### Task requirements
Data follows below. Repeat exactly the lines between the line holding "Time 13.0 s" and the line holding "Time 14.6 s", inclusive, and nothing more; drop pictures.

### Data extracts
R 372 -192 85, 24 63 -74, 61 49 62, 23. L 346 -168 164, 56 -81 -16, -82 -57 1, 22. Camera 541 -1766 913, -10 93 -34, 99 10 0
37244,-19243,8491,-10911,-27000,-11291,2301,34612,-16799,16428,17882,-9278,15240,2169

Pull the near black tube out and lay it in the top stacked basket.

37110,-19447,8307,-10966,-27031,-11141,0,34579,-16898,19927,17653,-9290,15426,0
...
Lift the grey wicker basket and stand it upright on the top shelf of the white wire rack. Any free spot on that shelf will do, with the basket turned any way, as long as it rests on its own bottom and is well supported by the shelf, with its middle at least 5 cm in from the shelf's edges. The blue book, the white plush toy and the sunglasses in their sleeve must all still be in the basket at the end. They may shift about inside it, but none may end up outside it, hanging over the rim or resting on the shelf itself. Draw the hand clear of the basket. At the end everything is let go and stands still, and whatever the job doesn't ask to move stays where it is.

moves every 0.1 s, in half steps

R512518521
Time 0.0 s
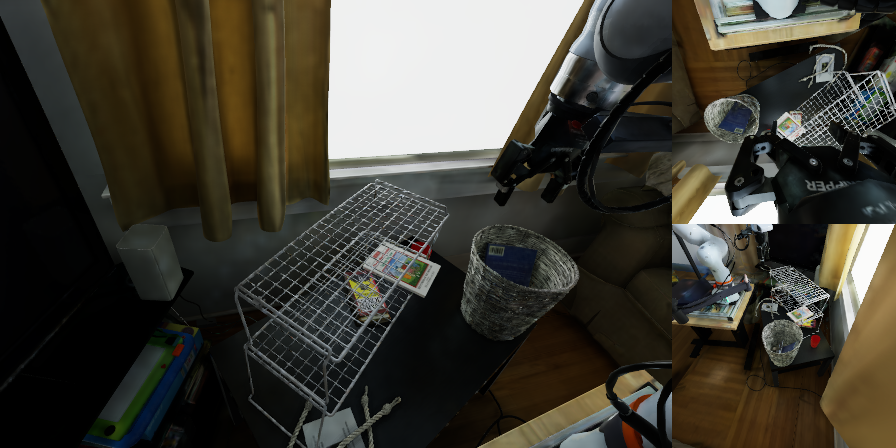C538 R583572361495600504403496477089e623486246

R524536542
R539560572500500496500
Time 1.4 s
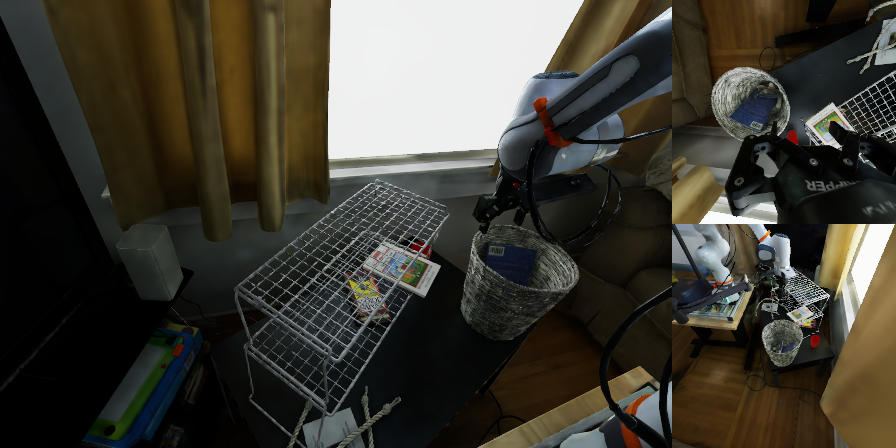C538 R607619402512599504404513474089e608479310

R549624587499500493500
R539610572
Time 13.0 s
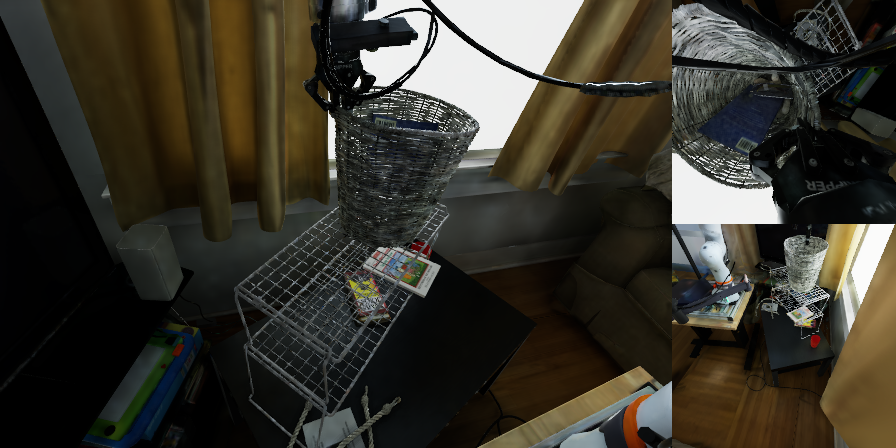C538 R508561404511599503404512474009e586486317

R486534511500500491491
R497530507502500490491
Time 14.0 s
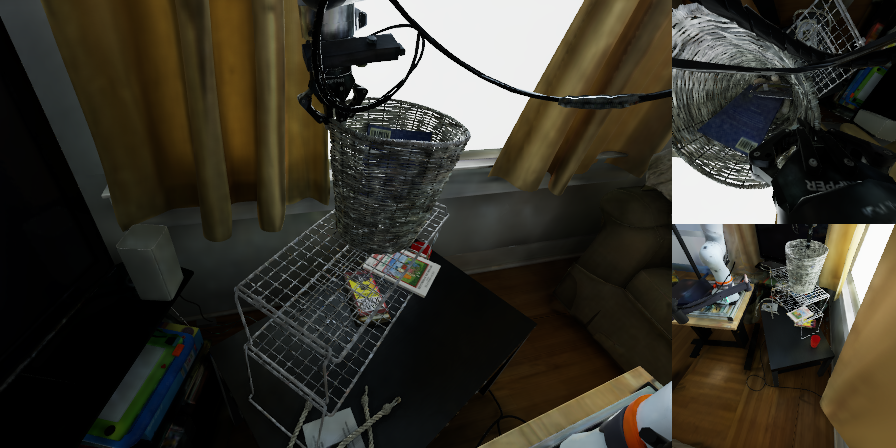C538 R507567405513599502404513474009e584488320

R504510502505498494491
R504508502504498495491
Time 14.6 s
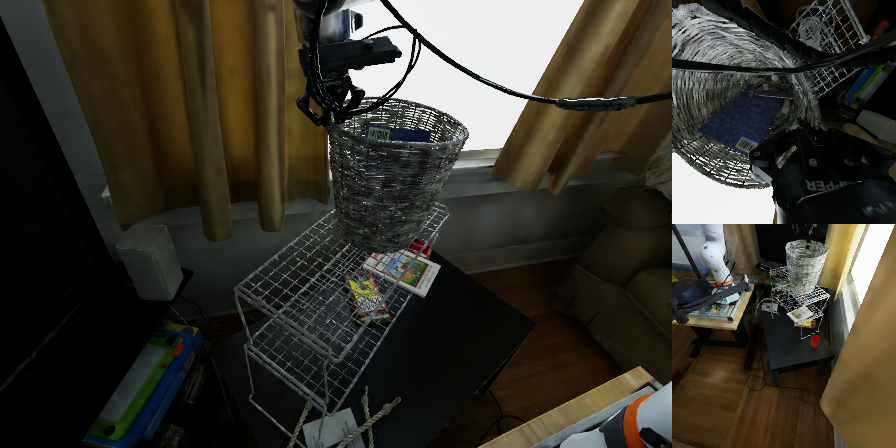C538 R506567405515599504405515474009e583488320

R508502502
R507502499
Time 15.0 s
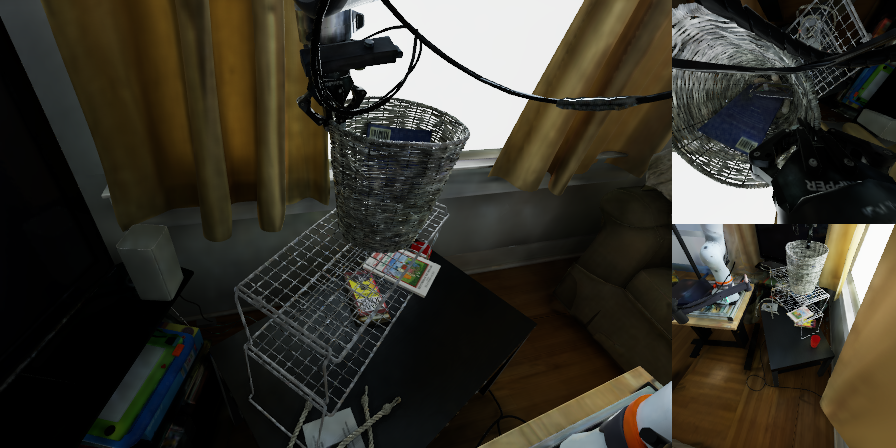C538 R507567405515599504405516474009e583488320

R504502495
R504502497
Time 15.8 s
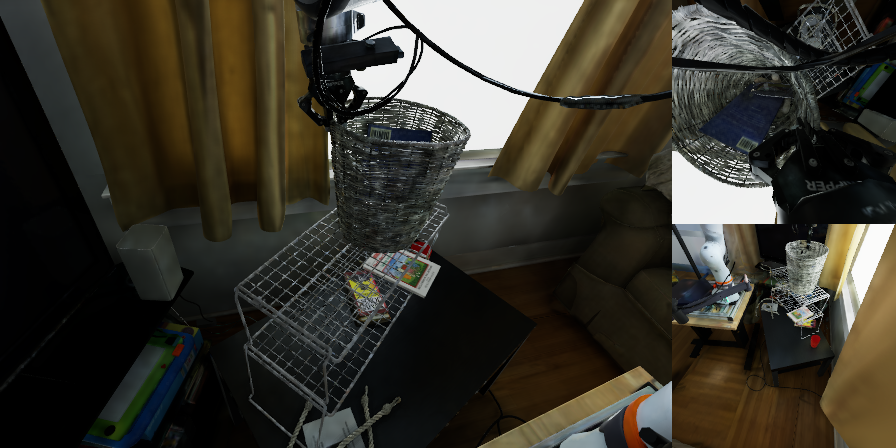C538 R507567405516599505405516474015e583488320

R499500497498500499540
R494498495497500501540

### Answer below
Time 13.0 s
C538 R508561404511599503404512474009e586486317

R486534511500500491491
R497530507502500490491
Time 14.0 s
C538 R507567405513599502404513474009e584488320

R504510502505498494491
R504508502504498495491
Time 14.6 s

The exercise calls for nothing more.